The present study had patients in the age range of 17 years–102 years. Majority of them fell in the age bracket of 51–90 years with a mean age of 67.71 years. In various cohorts around the world, mean age has been shown to vary from 66 to 83 years.1 The gender distribution showed a female preponderance with an F:M ratio of 1.28. In the majority of the research, there was a clear female preponderance with an F:M ratio varying from 1.04 to 5.1.1–5 According to several studies, women appear to have a higher incidence rate up to the age of 75, but after that, men have a higher incidence rate.5–7
The majority of cases presented with vesiculobullous lesions over urticarial or erythematous plaques on the trunk and/or extremities or as a generalised spread over the body. Mucosal involvement was seen in 8.8% of the cases. A recent study by Kridin et al. found mucosal involvement in 17.1% of patients with bullous pemphigoid which was associated with disease severity.8
The skin biopsies from the perilesional area showed skin displaying subepidermal bullae containing fibrin and mixed inflammatory infiltrate predominantly composed of eosinophils and lymphocytes in the majority of cases with some also displaying intraepidermal bullae which can be attributed to regeneration of the epithelium at the floor of the bulla. A few cases also showed occasional neutrophil and mast cell inflammation. The cases of bullous pemphigoid that showed no bullae on histopathologic examination had features of eosinophilic spongiosis. This is in accordance with other studies on the histopathological examination of bullous pemphigoid.9,10
Gold standard in diagnosing bullous pemphigoid is DIF, where deposits of C3 and IgG can be seen along the dermo-epidermal junction.11 The DIF findings in our study showed that 55 out of 57 cases (96.5%) had both IgG and C3 deposits with one case having only IgG deposits and another having only C3 deposits. Despite being the gold standard, the necessity for frozen or fresh tissue that is to be submitted in Michel’s solution or 0.9% NaCl, the requirement of laboratory equipment for performing the procedure, the possible loss of reactive antigens after storing the frozen tissue and the relatively high expenses are all limitations of this procedure.

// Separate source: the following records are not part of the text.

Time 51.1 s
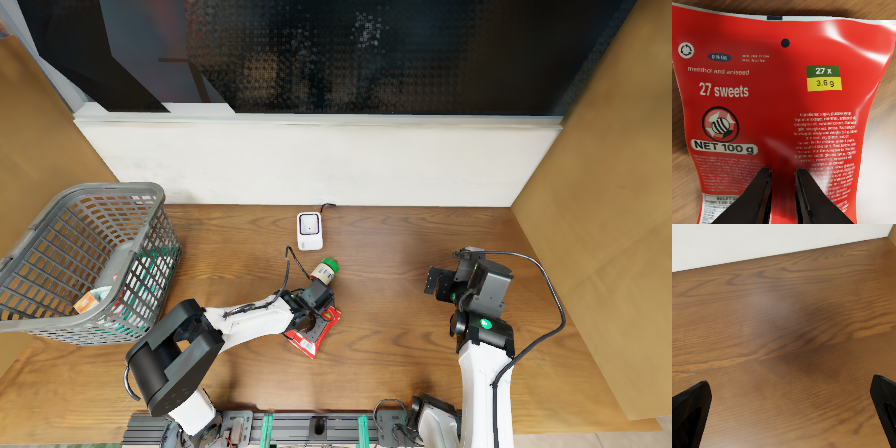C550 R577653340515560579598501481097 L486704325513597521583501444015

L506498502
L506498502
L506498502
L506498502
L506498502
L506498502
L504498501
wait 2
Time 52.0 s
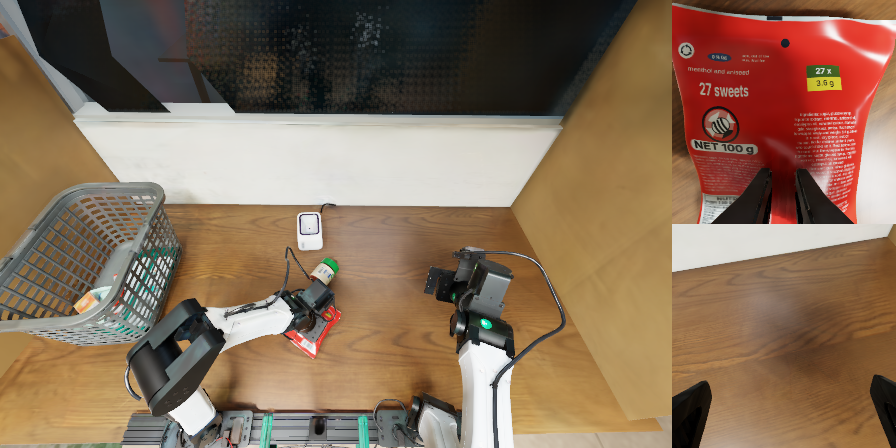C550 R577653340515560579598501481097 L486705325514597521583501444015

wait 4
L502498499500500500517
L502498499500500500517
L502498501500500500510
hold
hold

Usually, only tissue fixed in formalin is sent for HPE in centres where DIF facilities are not available. The efficacy of IHC done on formalin-fixed paraffin-embedded skin biopsies to demonstrate Ig and complement deposition is yet to be established. Also, the sensitivity of DIF on formalin-fixed paraffin-embedded tissue has been shown to be very low when compared to that done on fresh or frozen skin tissue biopsy.12 In recent studies, IHC deposition of C4d and C3d in formalin-fixed paraffin-embedded skin biopsies of inflammatory disorders was described as a useful diagnostic method.13,14 We analysed the expression of C4d in bullous pemphigoid as a possible substitute for DIF, as it is more stable and persistent in formalin-fixed paraffin-embedded tissue.15 In biopsies subjected to C4d where bullae were present, C4d deposits were seen along the roof and floor of the split. The immuno reactants were also seen around the hair follicle epithelium and also around eccrine glands along the basement membrane zone. Other studies on C4d deposition conducted by Villani et al. and Kamyab et al. also revealed similar patterns.16,17 In addition, Kamyab et al. also observed civatte-like deposition of C4d [Table 2].

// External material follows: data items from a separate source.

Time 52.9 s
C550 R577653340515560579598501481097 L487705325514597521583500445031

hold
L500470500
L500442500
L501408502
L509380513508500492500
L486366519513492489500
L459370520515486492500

A sensitivity of 86%, specificity of 100%, positive predictive value of 100% and negative predictive value of 55.56% was calculated which was compared and found to be in concordance with other studies done to evaluate C4d IHC staining in bullous pemphigoid16–19 [Table 3]. The calculated negative predictive value in our study was lower due to the relatively smaller number of control cases.
| Author of study | Pattern of C4d expression in bullous pemphigoid (no. of cases) | No. of cases positive for C4d |
|---|---|---|
| Villani et al.16 |
- Linear deposits along the dermo-epidermal junction (DEJ) - Encircling basal keratinocytes |
25/29 (86.2%) |
| Kamyab et al.17 |
- Linear deposits along the dermo-epidermal junction (18) - Encircling basal keratinocytes (8) - Civatte-like (3) |
27/30 (90%) |
| Present study |
- Linear deposits along the dermo-epidermal junction and encircling basal keratinocytes (20) - Linear deposits along the dermo-epidermal junction (16) - Encircling basal keratinocytes (9) - Discontinuous linear staining (3) - Focally encircling basal keratinocytes (1) |
49/57 (86%) |
| Parameters | Chandler W et al.18 | Kwon et al.19 | Villani et al.16 | Kamyab et al.17 | Present study |
|---|---|---|---|---|---|
| Year | 2009 | 2013 | 2015 | 2019 | 2022 |
| Country | USA | USA | France | Iran | India |
| Sensitivity | 77.7% | 83.3% | 86.2% | 90% | 86% |
| Specificity | 100% | 100% | 98% | 86.7% | 100% |
| Positive predictive value | 100% | 100% | 96% | 87% | 100% |
| Negative predictive value | 66.7% | 92% | 92% | 89.7% | 55.56% |
In order to assess the possibility of an association between the site of the biopsy and the C4d IHC staining, we performed a chi-square test. P-value of 0.069 was obtained, indicating that any difference in findings based on the site of biopsy can be attributed to chance.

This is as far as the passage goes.